Die Behandlung richtet sich sehr stark danach, welche Ursache den Krämpfen und Anfällen zugrunde liegt, deshalb ist es entscheidend, umfangreiche Diagnostik machen zu lassen und die Tiere gezielt zu behandeln.
- Ist mittels Blutcheck, MRT und weiterführenden Untersuchungen jegliche Ursache ausgeschlossen, kann Phenobarbital (1-2mg/kg/Tag, vorsichtig andosieren) eingesetzt werden.
- Diazepam (Valium) eignet sich als Notfallmedikament im Bedarfsfall.
Tipps für die Haltung
Um keine Stürze zu provozieren, sollten Tiere mit Anfällen unbedingt ebenerdig, ohne höhere Etagen gehalten werden.
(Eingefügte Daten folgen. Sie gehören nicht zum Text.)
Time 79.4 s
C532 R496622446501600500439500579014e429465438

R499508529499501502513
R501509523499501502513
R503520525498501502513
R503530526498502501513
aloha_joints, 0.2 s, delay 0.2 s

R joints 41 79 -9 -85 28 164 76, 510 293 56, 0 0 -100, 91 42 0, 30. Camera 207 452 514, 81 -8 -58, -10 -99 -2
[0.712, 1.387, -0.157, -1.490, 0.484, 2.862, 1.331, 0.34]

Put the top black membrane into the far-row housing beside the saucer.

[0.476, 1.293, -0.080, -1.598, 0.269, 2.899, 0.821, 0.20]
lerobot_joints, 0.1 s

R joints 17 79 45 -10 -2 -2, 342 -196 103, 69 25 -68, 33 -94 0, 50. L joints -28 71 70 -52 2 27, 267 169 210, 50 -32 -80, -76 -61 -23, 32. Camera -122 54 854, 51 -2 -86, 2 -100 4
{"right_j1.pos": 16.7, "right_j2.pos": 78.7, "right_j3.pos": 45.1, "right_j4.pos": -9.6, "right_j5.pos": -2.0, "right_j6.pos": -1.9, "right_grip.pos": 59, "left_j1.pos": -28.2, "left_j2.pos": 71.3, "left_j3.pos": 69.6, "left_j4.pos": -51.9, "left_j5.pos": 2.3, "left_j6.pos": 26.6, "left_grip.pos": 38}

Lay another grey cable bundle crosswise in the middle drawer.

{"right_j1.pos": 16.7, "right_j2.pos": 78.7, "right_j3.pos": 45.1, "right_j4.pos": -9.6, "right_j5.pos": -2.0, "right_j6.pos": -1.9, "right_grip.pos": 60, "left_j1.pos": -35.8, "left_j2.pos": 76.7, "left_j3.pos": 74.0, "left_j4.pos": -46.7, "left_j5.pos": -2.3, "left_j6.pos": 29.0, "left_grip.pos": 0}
Die Verletzungsgefahr ist recht groß, deshalb sollten alle potenziellen Gefahrenstellen ausgepolstert oder beseitigt werden.
Stress und Unwohlsein kann Krämpfe oder Anfälle auslösen, deshalb ist eine stressarme Pärchenhaltung oder eine stabile Gruppenkonstellation von Vorteil.
Plötzliche laute Geräusche, laute Musik, starke Düfte (Deo, Duftkerzen, Zigaretten) und Lichtblitze sind ebenfalls mögliche Stressoren, da Kaninchen eine sehr gute Geruchswahrnehmung haben.
Notwendige Medikamente sollten stressfrei durch Medical Training eingegeben werden!
Quellen u.a.:
Deeb, B. J., & DiGiacomo, R. F. (1994): Cerebral larva migrans caused by Baylisascaris sp in pet rabbits. Journal of the American Veterinary Medical Association, 205(12), 1744-1747.
Künzel, F.; Müller, K. (2019): ANDERE NEUROLOGISCHE ERKRANKUNGEN VON KANINCHEN. im Wissenschaftlicher Bericht über die Jahrestagung der Vereinigung Österreichischer Kleintiermediziner (VÖK).